The league has softened its proposal to take the full mid-level exception from teams that pay the luxury tax and replace it with a miniature mid-level worth half as much, according to one source familiar with the matter.
The two sides will meet again at noon E.T. on Thursday.
Once NBA lockout talks wrapped up early Thursday morning, each side gave brief reports to the press on what had actually occurred during the 12-hour session.
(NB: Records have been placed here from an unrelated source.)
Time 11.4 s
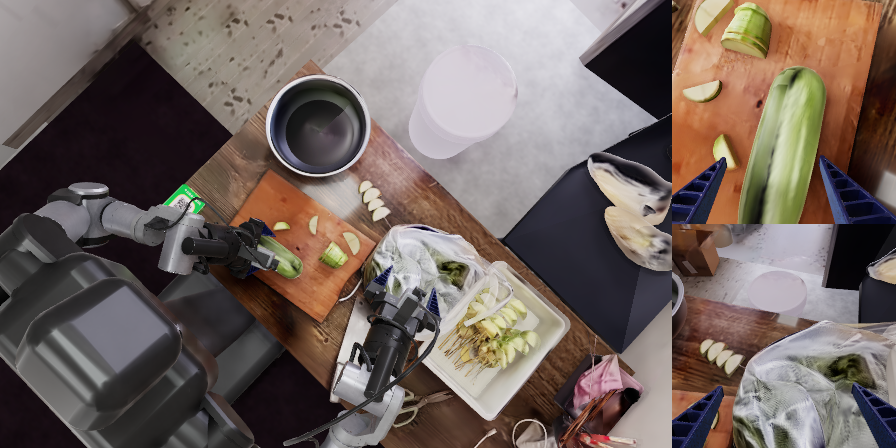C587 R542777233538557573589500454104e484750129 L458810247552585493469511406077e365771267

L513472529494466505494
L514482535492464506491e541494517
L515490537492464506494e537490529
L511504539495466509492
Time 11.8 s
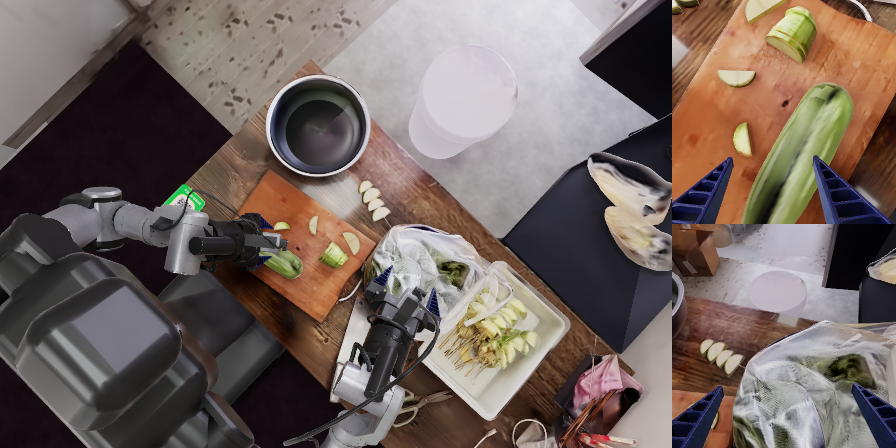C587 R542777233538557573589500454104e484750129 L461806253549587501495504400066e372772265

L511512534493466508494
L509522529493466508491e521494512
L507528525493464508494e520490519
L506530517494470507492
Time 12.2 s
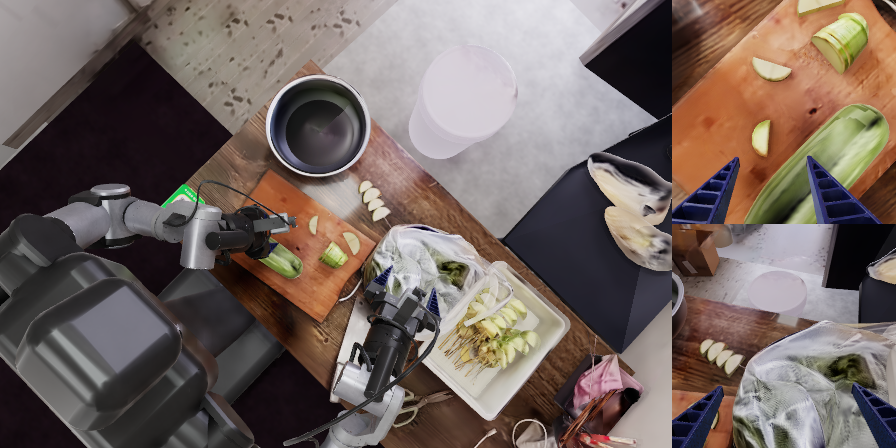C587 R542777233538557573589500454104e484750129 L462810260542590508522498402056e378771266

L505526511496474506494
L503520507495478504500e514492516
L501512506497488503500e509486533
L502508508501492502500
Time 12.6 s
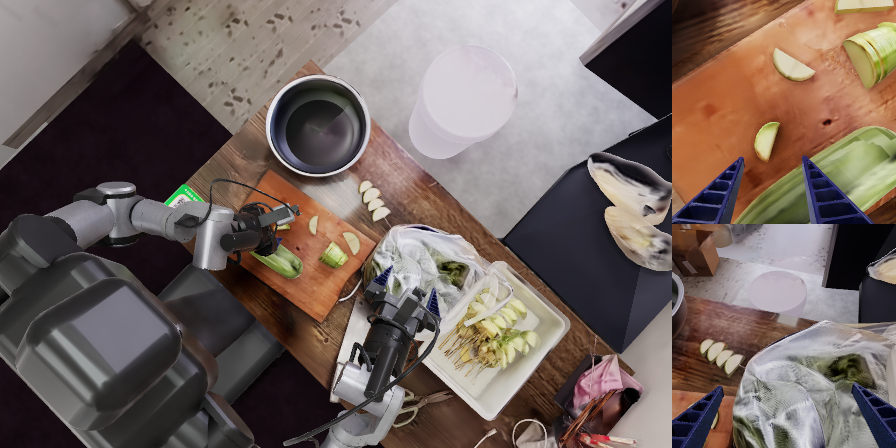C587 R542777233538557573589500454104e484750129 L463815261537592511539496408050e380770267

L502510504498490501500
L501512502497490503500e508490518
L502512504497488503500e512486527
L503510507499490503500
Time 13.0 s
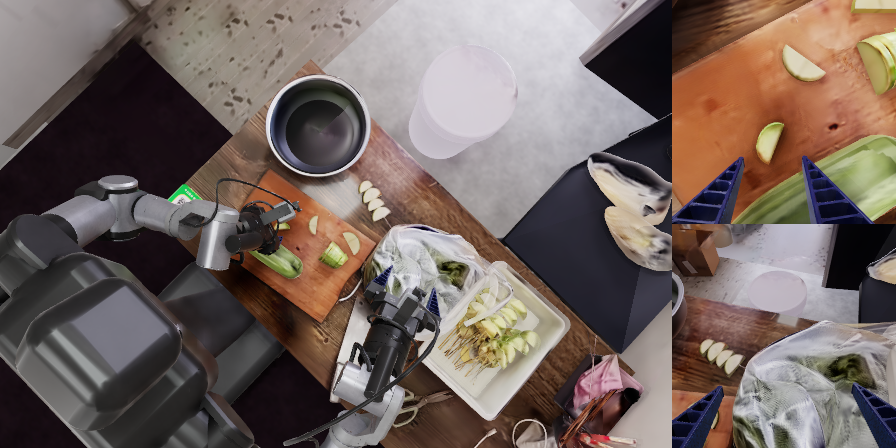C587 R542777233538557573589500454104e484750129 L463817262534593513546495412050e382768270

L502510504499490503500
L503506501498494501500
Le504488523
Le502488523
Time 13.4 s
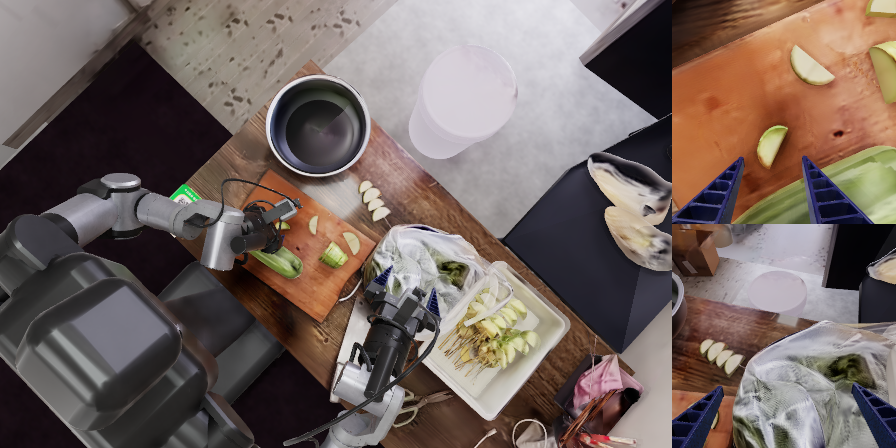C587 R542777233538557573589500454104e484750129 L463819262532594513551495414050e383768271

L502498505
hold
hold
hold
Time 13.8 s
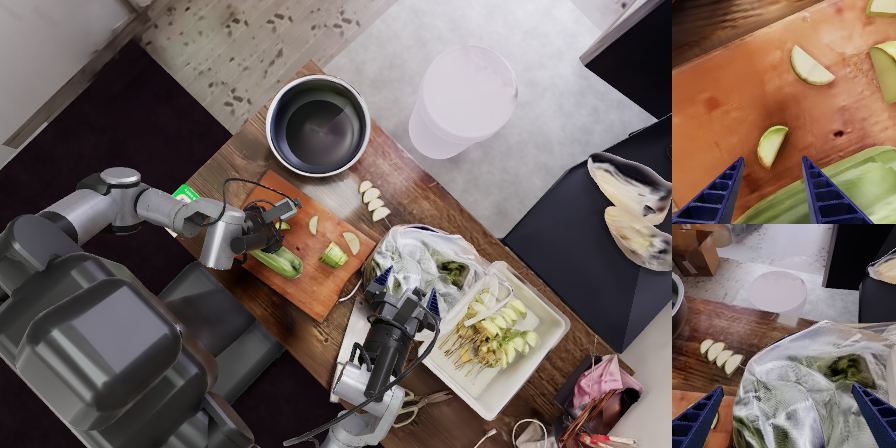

Adam Silver, the NBA's deputy commissioner and lead negotiator, continued a thread he's tugged for quite a while now by saying that the economic and salary cap system issues remain separate, essentially that concessions on one part of the equation do not equal progress on the other.
Derek Fisher, the president of the players' union, indicated the exact opposite, saying that because the union has been flexible on the economic issue -- reportedly offering to move down to a 50-50 revenue split, which is the owners' sweet spot -- it has expected compromise from the league on the remaining system issues.
Neither side would claim any progress was made in Wednesday's long session, and in fact commissioner David Stern advised the media not to read into it that the sides would meet again on Thursday. At some point, though, compromise or total and complete caving will have to enter the picture. If this lockout is going to end any time soon, it'll be compromise.
NBA lockout talks will continue as the two sides attempt to work out a deal, commissioner David Stern announced just after 1 a.m. ET on Thursday morning. The league and players' union will reconvene at noon on Thursday. Stern said the "clock is stopped," referring to his weekend ultimatum that insisted without a deal by 5 p.m. on Wednesday, the league's proposal would revert to much more punitive version.
Stern said that no progress had been made on the system issues that remain at stake, but that they would continue to press forward Thursday.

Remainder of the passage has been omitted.